Arts & Entertainment

Egypt’s Berber language is fading

By Carles Grau Sivera

Siwa Oasis, Egypt, Nov 10 (efe-epa).- The Berber community in the Siwa Oasis in western Egypt is struggling to keep its language alive.

From his date processing warehouse in central Siwa, Suliman, 60, greets his neighbors in Siwi, a language derived from North African Berbers who moved to the area around a thousand years ago. It has been classified as endangered by Unesco.

He is now one of only 15,000 people living in the Siwa Oasis — located 560 kilometers from Cairo — who speak Siwi, which is not a written language.

Italian Egyptologist Sergio Volpi, who retired in the oasis several years ago having spent the best part of his career studying the history of the region, told Efe: “In a hundred years, no one will speak Siwi. It will be forgotten.”

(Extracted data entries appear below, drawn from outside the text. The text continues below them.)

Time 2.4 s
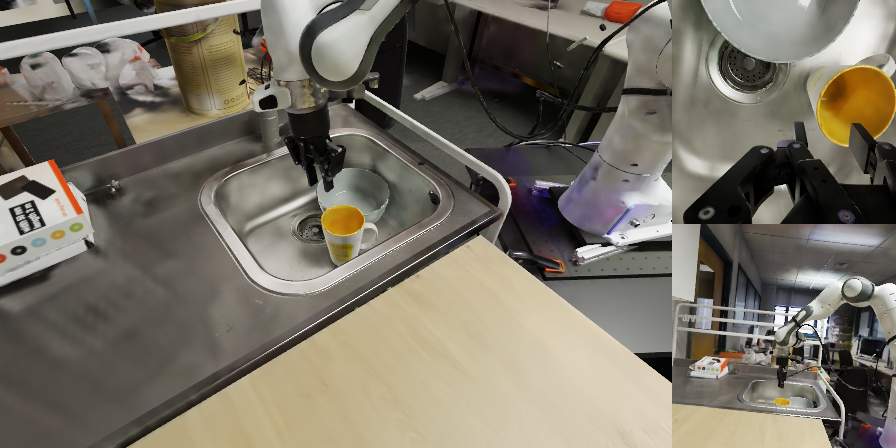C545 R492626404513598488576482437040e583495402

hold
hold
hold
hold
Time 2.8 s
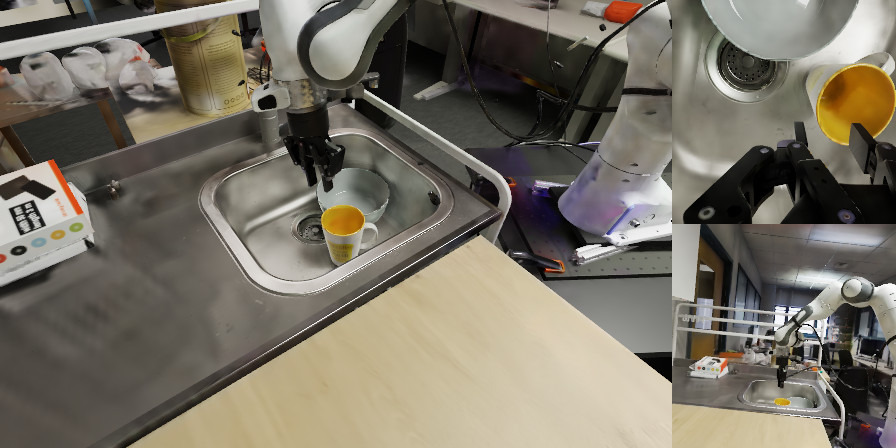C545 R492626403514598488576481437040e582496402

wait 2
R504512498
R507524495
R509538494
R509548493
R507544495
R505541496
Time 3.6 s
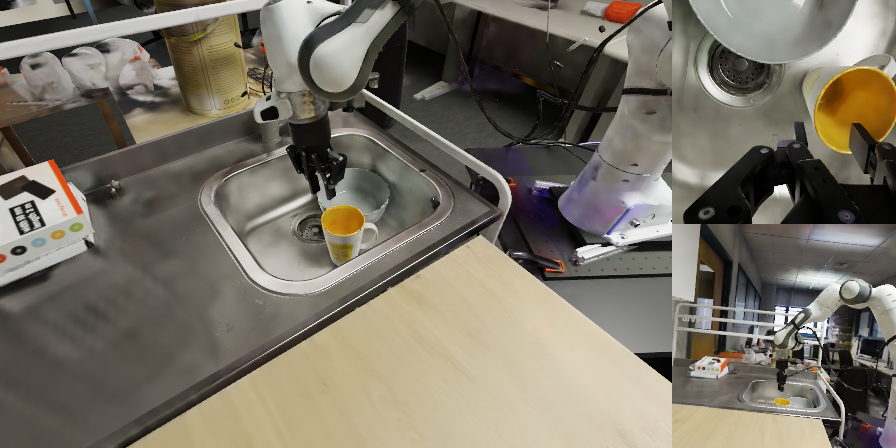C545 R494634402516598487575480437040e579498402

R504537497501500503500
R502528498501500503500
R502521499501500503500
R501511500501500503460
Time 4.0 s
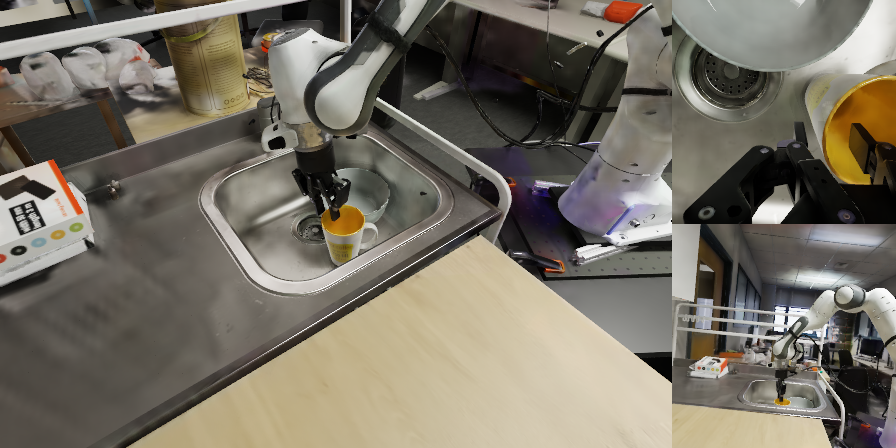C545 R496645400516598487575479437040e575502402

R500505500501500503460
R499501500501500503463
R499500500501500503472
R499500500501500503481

Volpi has opened a library in central Siwa bringing together over a hundred books on the history of the oasis, its traditions and the language of its inhabitants.

This easternmost Berber language has changed in the past 500 years. It has been influenced by Arabic with the arrival of Arabs to the region and subsequent annexation of Siwa, near the modern-day Libyan border, to Egypt in the early 19th century, the specialist added.

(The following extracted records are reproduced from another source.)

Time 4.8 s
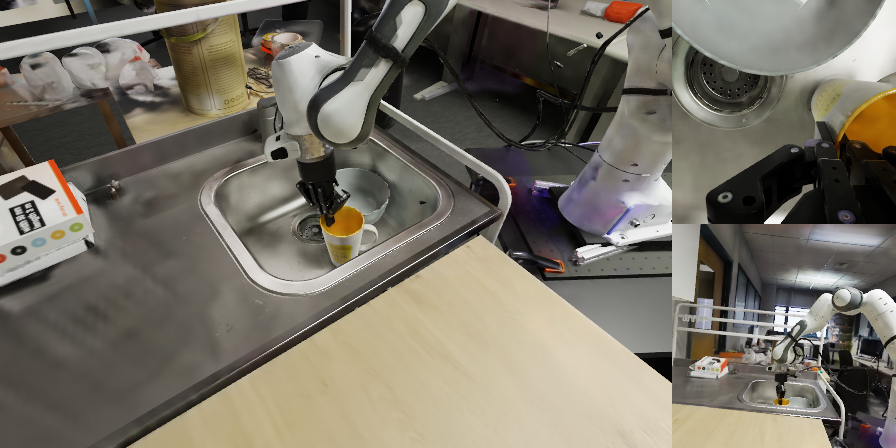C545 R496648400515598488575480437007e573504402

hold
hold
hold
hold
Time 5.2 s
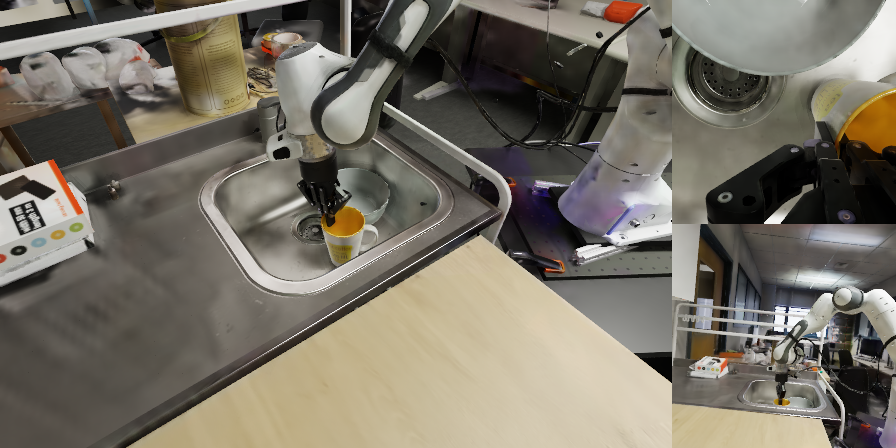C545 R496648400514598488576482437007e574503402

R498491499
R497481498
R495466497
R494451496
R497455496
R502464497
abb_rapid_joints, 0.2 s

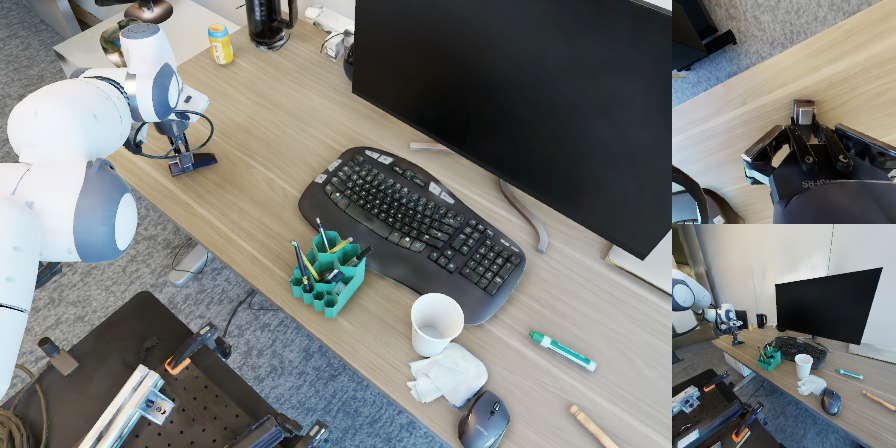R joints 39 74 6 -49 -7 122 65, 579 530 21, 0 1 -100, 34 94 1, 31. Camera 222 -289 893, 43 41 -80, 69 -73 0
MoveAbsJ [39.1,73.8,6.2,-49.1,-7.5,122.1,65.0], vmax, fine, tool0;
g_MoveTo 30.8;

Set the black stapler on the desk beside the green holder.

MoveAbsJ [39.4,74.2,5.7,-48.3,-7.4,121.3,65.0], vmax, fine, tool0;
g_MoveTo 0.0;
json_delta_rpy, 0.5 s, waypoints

“The word for ‘table’ doesn’t exist in Siwi because the Berbers ate on the ground and tables did not exist. Now thousands of new words have arrived and the language has mixed with Arabic,” he added.

“This mixture means that the original language will disappear. It will disappear very slowly, but it will surely disappear,” he said.

As with Nubian and other minority languages in Egypt, Siwi is not taught in schools and a few efforts have been made to preserve it.